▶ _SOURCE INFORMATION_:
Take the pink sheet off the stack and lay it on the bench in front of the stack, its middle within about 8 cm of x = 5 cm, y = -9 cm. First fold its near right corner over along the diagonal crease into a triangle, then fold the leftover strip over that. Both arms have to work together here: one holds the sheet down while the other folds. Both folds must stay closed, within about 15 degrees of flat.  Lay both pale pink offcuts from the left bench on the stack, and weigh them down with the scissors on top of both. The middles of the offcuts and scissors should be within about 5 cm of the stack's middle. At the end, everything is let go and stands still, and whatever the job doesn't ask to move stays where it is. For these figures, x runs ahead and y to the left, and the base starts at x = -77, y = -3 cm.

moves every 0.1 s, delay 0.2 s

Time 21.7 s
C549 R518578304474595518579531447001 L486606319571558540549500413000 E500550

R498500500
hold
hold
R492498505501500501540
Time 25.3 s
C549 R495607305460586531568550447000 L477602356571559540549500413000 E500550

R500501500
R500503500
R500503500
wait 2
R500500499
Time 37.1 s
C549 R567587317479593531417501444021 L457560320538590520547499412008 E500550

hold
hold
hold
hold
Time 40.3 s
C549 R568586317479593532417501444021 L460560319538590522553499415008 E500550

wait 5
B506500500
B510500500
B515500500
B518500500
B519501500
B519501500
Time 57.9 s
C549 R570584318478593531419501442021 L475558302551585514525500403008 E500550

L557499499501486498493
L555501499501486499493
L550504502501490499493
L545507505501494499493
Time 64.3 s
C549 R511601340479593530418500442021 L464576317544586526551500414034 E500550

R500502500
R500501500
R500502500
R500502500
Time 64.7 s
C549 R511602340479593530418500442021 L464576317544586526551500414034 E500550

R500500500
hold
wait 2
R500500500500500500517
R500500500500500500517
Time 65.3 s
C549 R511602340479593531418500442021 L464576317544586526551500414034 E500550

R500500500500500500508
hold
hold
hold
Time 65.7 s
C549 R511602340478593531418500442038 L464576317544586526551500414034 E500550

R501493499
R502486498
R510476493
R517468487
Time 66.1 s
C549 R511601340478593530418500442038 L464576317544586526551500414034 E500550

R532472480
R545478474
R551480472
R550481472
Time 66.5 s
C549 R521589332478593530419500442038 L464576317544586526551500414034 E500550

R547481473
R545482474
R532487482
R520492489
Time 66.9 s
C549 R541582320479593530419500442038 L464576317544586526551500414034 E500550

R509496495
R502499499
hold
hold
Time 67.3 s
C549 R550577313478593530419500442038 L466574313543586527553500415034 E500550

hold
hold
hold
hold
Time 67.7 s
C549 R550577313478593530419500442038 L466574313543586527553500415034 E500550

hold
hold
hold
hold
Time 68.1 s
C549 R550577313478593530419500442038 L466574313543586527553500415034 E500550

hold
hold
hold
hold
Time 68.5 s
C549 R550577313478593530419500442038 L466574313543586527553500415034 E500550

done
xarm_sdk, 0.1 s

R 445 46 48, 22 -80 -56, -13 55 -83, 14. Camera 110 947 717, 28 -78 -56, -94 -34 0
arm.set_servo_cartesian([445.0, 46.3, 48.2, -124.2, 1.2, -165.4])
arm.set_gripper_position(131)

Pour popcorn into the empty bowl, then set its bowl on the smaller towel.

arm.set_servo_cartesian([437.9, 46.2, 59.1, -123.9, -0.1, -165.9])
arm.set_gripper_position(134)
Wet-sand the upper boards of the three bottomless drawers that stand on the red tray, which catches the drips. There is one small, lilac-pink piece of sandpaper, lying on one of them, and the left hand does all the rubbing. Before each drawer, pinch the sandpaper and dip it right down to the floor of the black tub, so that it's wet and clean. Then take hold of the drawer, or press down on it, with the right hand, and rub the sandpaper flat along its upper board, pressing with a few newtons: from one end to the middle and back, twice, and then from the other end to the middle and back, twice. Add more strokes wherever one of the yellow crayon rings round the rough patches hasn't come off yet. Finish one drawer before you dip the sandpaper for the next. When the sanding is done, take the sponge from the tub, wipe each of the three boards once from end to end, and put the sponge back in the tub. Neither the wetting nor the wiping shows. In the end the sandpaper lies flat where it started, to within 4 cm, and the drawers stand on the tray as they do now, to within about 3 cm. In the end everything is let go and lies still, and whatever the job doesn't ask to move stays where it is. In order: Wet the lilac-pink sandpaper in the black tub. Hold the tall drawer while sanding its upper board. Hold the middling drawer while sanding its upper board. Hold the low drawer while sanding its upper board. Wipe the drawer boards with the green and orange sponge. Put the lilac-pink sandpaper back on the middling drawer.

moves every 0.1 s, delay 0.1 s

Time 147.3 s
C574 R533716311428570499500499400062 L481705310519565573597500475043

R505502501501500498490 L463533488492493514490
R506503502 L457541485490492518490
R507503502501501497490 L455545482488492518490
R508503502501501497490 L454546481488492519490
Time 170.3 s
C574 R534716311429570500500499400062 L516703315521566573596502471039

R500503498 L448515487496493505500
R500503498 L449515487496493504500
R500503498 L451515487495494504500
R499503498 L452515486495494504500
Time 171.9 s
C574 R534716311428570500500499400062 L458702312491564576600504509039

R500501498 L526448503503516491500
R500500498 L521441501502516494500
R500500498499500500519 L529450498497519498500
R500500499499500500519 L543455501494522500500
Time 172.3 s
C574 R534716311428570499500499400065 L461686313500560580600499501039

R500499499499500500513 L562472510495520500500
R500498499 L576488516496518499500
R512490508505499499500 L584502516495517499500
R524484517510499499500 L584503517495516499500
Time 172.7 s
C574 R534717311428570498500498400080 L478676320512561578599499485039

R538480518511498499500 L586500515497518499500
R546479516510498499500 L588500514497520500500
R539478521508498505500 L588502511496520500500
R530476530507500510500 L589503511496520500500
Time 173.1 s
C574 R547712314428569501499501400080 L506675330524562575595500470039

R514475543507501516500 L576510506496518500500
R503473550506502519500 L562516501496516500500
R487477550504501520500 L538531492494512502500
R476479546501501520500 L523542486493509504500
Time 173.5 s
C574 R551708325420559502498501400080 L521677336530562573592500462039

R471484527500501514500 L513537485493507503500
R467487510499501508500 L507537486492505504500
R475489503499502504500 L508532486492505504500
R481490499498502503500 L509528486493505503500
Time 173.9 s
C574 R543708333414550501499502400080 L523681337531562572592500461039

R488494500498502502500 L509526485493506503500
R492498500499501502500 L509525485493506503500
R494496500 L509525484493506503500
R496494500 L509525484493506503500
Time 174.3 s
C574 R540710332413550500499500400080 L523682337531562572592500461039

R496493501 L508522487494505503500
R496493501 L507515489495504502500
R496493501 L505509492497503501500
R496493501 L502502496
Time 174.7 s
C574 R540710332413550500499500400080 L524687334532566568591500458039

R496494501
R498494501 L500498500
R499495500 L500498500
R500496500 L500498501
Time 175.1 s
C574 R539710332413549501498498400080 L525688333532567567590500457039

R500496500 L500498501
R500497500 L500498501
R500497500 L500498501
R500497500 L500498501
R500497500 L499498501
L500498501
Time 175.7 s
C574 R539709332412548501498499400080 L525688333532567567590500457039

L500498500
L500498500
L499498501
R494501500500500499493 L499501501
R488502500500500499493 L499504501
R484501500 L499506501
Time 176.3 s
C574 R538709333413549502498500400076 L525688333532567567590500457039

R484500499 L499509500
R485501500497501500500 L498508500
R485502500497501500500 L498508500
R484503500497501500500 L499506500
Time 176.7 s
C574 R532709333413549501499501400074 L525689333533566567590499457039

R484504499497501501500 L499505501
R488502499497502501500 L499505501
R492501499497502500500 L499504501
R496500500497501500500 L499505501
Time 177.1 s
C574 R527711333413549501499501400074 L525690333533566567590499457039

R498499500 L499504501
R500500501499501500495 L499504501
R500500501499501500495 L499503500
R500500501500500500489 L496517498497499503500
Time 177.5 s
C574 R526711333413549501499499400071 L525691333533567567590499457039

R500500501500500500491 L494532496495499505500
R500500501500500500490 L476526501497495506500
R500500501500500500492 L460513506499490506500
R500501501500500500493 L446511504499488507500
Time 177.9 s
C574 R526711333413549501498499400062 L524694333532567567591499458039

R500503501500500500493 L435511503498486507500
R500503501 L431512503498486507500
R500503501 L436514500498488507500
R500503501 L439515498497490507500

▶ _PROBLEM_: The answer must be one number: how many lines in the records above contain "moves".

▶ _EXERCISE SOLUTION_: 2